Large-Scale, High-Accuracy Entity Extraction Made Easy Has code image
Tim Furche
Big Data is a great opportunity to make smarter decisions. But it is also a great challenge, in particular where Big Data comes as huge collections of raw text, logs, tweets, etc. Entity and relation extraction are crucial components in turning such collections of unstructured text into more meaningful, “smart” data. There exists a plethora of commercial and open-source services or tools for extracting entities such as cities, company names, or prices from documents. Unfortunately, traditional services have suffered from a trifecta of challenges: low coverage, inconsistent accuracy, and complex, tool-specific APIs.

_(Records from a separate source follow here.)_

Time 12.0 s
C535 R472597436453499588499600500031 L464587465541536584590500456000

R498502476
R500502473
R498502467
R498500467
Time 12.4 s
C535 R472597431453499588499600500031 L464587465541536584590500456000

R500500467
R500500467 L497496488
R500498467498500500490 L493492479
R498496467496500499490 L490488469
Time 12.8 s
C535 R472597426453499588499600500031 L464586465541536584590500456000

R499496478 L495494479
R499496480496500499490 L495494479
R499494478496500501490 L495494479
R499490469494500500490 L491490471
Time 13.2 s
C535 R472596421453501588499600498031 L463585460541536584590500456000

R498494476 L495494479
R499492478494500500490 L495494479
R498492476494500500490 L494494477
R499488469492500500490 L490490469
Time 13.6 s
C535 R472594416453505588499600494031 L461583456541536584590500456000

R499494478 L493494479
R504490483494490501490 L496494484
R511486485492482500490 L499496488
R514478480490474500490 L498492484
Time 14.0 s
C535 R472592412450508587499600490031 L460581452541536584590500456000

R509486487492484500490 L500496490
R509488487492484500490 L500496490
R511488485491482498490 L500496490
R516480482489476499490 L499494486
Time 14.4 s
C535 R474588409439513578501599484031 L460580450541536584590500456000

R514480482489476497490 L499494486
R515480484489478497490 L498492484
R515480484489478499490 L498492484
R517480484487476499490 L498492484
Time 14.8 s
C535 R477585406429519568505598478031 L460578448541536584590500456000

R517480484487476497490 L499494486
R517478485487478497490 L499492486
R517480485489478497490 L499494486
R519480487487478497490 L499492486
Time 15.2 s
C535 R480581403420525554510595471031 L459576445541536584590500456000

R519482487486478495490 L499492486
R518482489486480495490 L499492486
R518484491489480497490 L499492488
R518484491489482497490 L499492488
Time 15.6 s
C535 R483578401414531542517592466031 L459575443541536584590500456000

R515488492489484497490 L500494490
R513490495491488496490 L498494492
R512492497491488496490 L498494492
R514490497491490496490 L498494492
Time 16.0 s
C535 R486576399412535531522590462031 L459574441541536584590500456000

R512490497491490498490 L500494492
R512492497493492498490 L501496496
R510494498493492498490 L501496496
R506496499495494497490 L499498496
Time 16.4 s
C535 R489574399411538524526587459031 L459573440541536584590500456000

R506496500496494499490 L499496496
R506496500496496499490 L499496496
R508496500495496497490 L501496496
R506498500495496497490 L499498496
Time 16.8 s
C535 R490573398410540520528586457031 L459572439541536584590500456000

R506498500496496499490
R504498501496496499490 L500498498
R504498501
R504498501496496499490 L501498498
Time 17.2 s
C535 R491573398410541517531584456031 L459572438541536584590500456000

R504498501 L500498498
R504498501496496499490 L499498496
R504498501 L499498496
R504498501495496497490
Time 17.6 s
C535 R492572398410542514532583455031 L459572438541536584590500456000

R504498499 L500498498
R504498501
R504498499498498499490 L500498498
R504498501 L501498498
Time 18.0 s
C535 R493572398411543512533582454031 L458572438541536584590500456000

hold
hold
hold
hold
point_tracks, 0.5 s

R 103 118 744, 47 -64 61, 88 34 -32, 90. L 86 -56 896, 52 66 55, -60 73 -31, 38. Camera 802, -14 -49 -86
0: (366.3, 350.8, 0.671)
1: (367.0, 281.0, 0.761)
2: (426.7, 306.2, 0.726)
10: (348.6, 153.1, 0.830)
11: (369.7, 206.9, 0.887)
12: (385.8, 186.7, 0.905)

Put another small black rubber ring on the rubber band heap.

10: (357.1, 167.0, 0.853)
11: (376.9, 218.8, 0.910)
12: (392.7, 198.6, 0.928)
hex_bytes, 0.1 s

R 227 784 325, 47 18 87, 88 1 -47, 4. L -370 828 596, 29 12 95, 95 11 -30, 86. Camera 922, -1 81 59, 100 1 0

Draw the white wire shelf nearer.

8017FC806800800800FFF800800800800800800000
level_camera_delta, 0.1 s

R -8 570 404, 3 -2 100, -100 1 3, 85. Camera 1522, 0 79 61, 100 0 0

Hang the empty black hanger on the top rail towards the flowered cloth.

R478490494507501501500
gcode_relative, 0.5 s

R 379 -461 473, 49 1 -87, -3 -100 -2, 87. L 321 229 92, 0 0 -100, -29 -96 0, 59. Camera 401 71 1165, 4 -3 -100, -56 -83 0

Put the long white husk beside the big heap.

In this class, we will introduce a recent open-source API, ROSEAnn, which provides a simple, uniform interface for most of the existing extraction services and tools out there. We will walk through several scenarios for using ROSEAnn, from detecting mentions of a company to more complex cases combining the detection of several entity types. In addition to providing a uniform interface, ROSEAnn also allows you to easily “scale up” the accuracy and coverage of your entity extraction by a smart integration of an arbitrary number of extraction services. On entity types where the underlying services overlap, accuracy is improved (by reconciling the different results); where they don’t overlap, coverage is increased. At the end of this class, you will be able to deploy automatic entity and relation extraction easily, and make use of the integration features of ROSEAnn to achieve entity extraction with unparalleled coverage and accuracy.

Level : Advanced